3.2 A master plan for levelling a hill

According to Wikipedia’s entry on W. Szeto, the campus architect and planner of the ‘University Development Plan’, W. Szeto (Szeto Wai) during his tenure ‘carefully planned the entire hilltop on which the campus stands, levelling it into a three‑stepped layout’ (source: Wikipedia · Szeto Wai). In other words, the ‘upper, middle, and lower’ skeleton of today’s hillside campus is the product of planning and earth‑moving, not natural landforms. The architectural and planning story is taken up in Campus Buildings, Landmarks and Sustainability.


4. Vertical drop and the lived experience of a ‘hillside city’

From the valley floor near Tolo Harbour, the CUHK campus climbs steadily to the hill‑top plateaux occupied by New Asia and United Colleges. The CUHK website and Wikipedia both describe the campus as being divided into three levels ‘from hilltop to foot’ (source: CUHK website · Campus), creating a pronounced vertical drop that makes the free shuttle‑bus service an everyday necessity for moving between tiers.

‘Waiting for the bus, climbing the slopes’ has thus become a universally acknowledged part of daily life for CUHK students — a campus culture shaped directly by the terrain. This article states it plainly, on the basis of traceable facts, without embellishment.

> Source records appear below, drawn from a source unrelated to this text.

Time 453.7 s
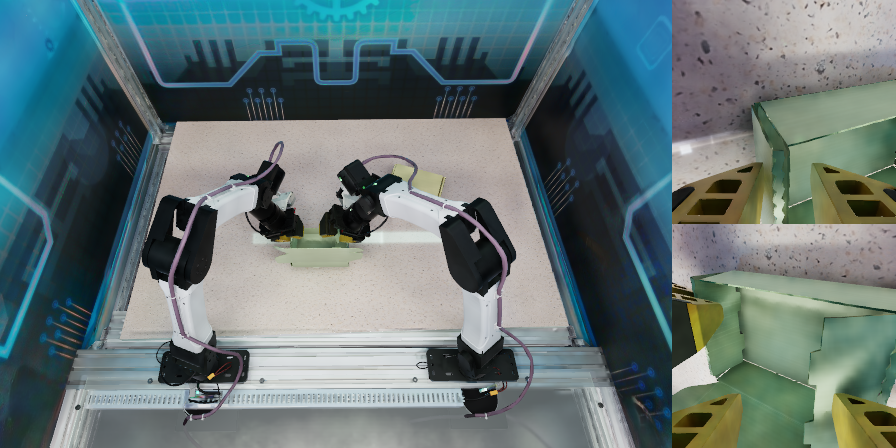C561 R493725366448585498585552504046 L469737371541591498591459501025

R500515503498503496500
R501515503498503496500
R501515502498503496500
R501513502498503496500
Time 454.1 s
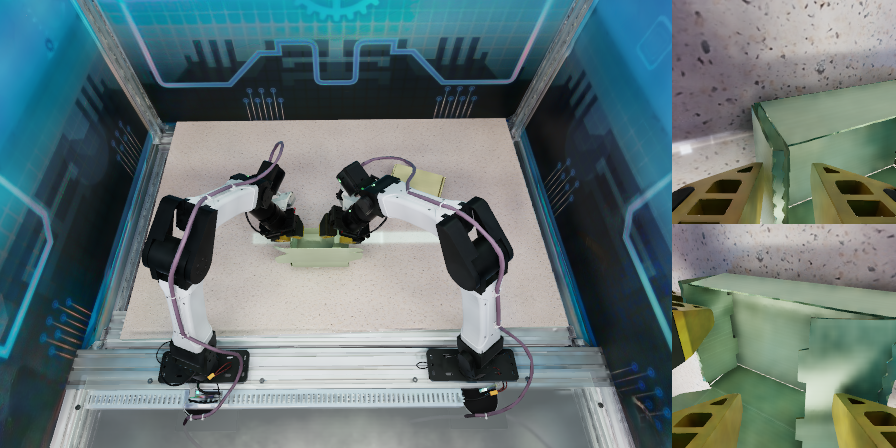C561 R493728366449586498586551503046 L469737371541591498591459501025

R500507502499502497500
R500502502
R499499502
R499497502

5. Facing Tolo Harbour: the land‑and‑sea setting

  • Tolo Harbour: The lower campus directly faces the inner bay of Tolo Harbour; the CUHK website says the campus ‘overlooks Tolo Harbour’ (source: CUHK website · Campus). Chung Chi College’s Lake Ad Excellentiam lies in this lower valley — one of the best‑known water features on campus (for its name and the details of the waterscape, see Campus Buildings, Landmarks and Sustainability).
  • Distant peaks: The campus looks out towards Pat Sin Leng and, across the water, Ma On Shan; Lin Daoyang’s original site‑selection rationale was precisely that it ‘faces Ma On Shan and overlooks Tolo Harbour’ (source: StoryStudio).
  • A sea‑view plateau: The upper campus (New Asia and United Colleges) and the Pavilion of Harmony occupy the hill‑top, commanding a panoramic view of Tolo Harbour; the Pavilion of Harmony is famous for a shallow pool whose water surface ‘merges into a single line’ with the harbour, creating an effect where the sky and water seem to become one (source: Wikipedia · Pavilion of Harmony) — see Campus Buildings, Landmarks and Sustainability.

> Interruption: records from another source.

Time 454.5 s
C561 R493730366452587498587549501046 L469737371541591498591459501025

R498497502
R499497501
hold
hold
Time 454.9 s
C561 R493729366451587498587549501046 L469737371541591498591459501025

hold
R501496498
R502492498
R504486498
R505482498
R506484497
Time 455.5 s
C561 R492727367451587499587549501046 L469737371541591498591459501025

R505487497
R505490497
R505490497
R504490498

6. Micro‑climate and ecological pattern (an overview)

Backed by hills and facing the sea, with extensive greenery, CUHK has a micro‑climate and ecology distinct from the flat urban districts. According to the CUHK website, ‘much of the land on campus is covered in greenery’, and the grounds include pavilions, medicinal plant gardens, sculptures, award‑winning buildings and natural landscapes (source: CUHK English · Campus). A systematic account of campus ecology — including the holdings of the Hu Shiu‑ying Herbarium, birdlife, and trees — can be found in Museums and Campus Ecology and is not repeated here.